L’idée selon laquelle la faible progression des salaires serait la conséquence d’une mauvaise répartition de la valeur ajoutée, ne suffit donc pas à expliquer ni à justifier ce phénomène. Néanmoins, force est de constater que les salaires progressent moins vite que dans les années 1970. Je reviendrai donc sur cette problématique en suspens dans le cadre de la prochaine chronique…


Il est à craindre que ce qui a été sacrifié, c’est la part des investissements. Cela serait certainement bien plus sensible dans les grandes entreprises, qui ont vu la part dévolue aux actionnaires augmenter.

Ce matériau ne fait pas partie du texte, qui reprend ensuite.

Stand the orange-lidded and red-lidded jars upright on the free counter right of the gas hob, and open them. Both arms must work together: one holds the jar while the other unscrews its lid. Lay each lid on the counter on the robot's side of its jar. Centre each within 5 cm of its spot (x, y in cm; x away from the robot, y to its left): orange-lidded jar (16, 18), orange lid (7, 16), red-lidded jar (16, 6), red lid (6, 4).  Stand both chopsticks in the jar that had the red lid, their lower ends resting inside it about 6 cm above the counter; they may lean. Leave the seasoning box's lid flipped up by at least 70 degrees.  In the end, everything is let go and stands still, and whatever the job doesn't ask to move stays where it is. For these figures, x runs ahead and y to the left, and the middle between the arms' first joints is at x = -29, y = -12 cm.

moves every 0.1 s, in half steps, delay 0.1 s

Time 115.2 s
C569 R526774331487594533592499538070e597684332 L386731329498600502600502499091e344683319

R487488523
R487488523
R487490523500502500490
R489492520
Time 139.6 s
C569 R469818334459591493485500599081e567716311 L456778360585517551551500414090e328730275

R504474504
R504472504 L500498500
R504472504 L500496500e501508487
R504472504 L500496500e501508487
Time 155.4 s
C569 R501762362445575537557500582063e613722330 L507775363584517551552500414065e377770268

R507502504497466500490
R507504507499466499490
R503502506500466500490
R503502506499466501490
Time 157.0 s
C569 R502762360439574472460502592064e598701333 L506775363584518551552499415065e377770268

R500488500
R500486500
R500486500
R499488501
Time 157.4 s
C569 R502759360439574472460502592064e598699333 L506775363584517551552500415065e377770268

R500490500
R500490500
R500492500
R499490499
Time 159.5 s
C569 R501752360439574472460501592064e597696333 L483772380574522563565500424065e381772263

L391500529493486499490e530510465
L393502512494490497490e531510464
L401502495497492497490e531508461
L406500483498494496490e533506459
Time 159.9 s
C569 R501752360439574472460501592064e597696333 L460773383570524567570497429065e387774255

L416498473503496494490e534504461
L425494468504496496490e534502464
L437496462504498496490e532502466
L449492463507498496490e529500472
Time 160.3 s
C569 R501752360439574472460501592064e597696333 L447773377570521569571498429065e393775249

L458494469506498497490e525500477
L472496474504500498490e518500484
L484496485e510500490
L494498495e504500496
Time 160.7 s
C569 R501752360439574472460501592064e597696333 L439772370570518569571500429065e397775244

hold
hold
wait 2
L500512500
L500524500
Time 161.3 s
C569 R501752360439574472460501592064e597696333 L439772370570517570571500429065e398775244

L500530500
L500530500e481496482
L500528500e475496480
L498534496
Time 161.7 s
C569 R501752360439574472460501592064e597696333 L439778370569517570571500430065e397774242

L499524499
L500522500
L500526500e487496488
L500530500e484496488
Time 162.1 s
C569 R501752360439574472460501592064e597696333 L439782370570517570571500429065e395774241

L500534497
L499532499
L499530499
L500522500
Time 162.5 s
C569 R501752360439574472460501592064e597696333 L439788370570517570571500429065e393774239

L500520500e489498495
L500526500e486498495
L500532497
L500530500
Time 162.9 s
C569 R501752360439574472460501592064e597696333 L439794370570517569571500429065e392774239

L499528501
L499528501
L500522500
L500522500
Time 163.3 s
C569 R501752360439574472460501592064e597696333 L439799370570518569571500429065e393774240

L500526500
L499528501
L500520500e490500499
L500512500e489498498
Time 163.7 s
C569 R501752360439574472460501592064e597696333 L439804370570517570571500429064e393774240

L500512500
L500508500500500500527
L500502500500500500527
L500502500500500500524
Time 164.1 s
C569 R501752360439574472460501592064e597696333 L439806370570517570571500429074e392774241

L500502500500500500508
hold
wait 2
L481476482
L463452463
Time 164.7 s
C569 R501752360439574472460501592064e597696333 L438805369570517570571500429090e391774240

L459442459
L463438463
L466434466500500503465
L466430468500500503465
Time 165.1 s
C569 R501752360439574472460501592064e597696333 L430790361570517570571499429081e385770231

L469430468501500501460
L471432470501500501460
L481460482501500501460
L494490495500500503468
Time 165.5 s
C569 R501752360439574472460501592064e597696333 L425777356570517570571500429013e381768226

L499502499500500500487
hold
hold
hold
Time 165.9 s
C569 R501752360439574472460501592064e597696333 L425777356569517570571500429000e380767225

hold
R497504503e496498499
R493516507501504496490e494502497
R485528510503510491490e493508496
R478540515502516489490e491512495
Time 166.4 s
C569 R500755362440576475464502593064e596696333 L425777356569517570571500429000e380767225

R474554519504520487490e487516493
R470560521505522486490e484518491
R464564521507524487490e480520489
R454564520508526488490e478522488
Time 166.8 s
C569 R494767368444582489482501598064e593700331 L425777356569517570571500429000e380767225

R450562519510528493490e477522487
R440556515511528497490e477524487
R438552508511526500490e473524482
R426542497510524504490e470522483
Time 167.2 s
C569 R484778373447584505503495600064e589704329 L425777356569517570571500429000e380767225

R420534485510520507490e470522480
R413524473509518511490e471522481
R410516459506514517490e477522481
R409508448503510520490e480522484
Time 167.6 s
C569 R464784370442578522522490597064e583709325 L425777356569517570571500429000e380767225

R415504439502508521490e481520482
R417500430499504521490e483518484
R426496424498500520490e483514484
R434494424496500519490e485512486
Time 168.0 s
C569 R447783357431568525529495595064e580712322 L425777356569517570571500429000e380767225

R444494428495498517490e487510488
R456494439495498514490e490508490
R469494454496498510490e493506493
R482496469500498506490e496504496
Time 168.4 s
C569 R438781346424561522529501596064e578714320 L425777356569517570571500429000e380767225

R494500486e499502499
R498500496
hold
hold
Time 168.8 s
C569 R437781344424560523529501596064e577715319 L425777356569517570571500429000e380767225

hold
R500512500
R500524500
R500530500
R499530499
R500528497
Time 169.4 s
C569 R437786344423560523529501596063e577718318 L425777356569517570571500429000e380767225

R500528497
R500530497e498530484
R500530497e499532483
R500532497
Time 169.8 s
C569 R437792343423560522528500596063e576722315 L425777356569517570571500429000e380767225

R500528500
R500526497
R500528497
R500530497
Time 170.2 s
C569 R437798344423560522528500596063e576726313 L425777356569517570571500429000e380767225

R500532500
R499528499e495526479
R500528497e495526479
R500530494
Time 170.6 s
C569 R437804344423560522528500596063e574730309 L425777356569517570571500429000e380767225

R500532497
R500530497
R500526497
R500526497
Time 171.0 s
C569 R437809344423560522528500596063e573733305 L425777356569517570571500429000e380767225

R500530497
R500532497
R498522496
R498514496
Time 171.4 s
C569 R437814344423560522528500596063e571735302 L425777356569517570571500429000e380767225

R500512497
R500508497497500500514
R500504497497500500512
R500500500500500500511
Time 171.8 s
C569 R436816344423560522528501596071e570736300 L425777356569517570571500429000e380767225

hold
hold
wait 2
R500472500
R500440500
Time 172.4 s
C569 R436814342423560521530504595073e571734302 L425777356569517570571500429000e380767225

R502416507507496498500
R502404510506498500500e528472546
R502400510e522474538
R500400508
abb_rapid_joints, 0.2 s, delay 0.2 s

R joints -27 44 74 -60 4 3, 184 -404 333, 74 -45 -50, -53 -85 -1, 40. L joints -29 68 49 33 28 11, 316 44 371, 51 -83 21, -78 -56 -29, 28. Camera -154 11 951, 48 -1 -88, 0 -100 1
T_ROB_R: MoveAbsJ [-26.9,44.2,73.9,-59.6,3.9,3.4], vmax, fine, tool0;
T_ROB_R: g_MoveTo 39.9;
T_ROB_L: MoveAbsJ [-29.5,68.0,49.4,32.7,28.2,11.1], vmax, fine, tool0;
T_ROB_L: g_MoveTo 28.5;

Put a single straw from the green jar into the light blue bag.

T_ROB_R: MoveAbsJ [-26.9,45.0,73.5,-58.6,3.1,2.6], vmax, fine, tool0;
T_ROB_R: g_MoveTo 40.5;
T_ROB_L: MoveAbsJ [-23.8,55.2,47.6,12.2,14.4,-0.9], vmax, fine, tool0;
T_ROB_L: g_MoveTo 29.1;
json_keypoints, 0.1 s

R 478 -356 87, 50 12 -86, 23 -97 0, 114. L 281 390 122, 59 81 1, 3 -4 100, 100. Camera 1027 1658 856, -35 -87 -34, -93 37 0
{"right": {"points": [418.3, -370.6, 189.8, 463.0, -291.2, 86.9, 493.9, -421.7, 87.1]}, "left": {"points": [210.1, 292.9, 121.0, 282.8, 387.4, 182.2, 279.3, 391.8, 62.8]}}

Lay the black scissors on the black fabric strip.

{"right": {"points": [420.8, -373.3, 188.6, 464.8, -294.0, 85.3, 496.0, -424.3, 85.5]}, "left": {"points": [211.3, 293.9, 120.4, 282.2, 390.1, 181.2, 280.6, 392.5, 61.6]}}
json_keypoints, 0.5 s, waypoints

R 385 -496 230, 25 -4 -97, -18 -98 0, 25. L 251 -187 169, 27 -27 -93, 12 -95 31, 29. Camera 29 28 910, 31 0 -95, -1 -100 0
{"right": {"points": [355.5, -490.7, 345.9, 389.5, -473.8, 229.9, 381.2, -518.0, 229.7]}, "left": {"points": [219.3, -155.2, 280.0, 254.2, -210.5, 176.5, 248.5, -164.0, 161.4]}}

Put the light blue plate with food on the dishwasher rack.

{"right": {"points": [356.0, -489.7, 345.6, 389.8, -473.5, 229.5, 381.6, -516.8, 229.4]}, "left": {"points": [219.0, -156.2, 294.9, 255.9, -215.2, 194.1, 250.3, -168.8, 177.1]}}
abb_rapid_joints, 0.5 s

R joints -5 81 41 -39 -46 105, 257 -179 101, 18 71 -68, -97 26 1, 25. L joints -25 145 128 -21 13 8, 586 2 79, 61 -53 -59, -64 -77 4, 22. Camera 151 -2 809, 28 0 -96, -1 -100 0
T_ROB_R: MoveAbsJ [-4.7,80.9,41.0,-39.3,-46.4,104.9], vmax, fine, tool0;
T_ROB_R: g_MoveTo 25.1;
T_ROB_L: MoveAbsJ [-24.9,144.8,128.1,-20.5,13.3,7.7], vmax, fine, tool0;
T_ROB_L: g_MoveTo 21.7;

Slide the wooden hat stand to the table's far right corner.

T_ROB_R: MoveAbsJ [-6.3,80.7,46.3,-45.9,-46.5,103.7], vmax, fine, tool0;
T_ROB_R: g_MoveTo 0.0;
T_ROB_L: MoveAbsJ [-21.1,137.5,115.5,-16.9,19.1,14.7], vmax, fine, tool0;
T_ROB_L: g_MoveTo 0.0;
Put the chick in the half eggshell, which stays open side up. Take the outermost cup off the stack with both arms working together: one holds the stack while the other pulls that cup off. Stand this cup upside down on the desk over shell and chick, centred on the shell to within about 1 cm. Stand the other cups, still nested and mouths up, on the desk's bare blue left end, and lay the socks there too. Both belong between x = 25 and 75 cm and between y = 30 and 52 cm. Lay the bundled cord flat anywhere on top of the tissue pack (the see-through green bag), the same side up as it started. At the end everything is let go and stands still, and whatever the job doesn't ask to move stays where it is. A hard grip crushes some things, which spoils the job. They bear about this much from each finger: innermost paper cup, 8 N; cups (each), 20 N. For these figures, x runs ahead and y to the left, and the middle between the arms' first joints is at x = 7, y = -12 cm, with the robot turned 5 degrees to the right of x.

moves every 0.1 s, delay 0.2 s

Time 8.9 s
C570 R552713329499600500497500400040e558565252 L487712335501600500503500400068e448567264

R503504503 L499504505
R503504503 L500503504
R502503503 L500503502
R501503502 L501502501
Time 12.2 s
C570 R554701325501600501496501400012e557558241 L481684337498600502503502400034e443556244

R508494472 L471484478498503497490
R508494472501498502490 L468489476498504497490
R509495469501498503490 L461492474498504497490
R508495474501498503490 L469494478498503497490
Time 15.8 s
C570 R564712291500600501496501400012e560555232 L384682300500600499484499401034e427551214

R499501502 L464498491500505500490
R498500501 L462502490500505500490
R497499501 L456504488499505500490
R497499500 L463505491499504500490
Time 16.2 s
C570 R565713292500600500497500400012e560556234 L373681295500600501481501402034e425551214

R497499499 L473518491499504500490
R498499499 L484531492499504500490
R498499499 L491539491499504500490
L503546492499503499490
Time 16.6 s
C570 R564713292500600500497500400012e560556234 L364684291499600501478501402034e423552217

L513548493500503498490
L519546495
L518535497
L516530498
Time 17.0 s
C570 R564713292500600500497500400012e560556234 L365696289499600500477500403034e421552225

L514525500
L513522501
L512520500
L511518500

Une autre chose aussi, dont il n’est pas parlé ici (peut-être dans les deux autres articles) ? Dans l’éventail des salaires, on assiste à un écrasement des plus basses rémunération, couplé avec une envolée des très gros salaires et des avantages donnés aux dirigeants de grandes entreprises. Cet équilibre du total rémunéré est ainsi faussé par sa répartition.
Bel exposé. C’est clair et bien argumenté. En France, on a globamement toujours eu une part plus importantes sur les salaires au détriment du capital.
Intéressant
@ babelouest : cet article montre qu’il faut se méfier des intuitions, de plus il est ici question des sociétés non financières alors que je suis sûr que vous pensez beaucoup aux patrons des banques…
@babelouest
i) La part de l’investissement n’est pas encore abordée, cela relève de l’utilisation du profit. Mais effectivement elle a quelque peu diminué. Cela doit être rapproché du développement des sources de financement externe.
ii) J’ai pas développé sur tous les aspects mais il existe de fortes disparités entre les entreprises, extrait:
« Dans les grandes entreprises (plus de 5000 salariés ou chiffre d’affaire supérieur à 1,5 milliard d’euros), la part salariale est inférieure de 11 points à la moyenne nationale. Dans les entreprises de taille intermédiaire (entre 250 et 5000 salariés, chiffre d’affaire supérieur à 50 millions d’euros et inférieur à 1,5 milliards d’euros), cette part s’établit en moyenne à 67%.Ce constat n’empêche évidemment pas que le salaire « superbrut » soit plus faible dans les PME que dans les grandes entreprises, lesquelles bénéficient d’une VA par employé sensiblement plus forte. De manière générale, la part des salaires dans la VA ne permet aucune conclusion définitive sur la « générosité » des rémunérations dans telle ou telle entreprise. Pour le dire, il faudrait pouvoir connaître la structure de la main-d’oeuvre et le caractère plus ou moins capitalistique de son activité. »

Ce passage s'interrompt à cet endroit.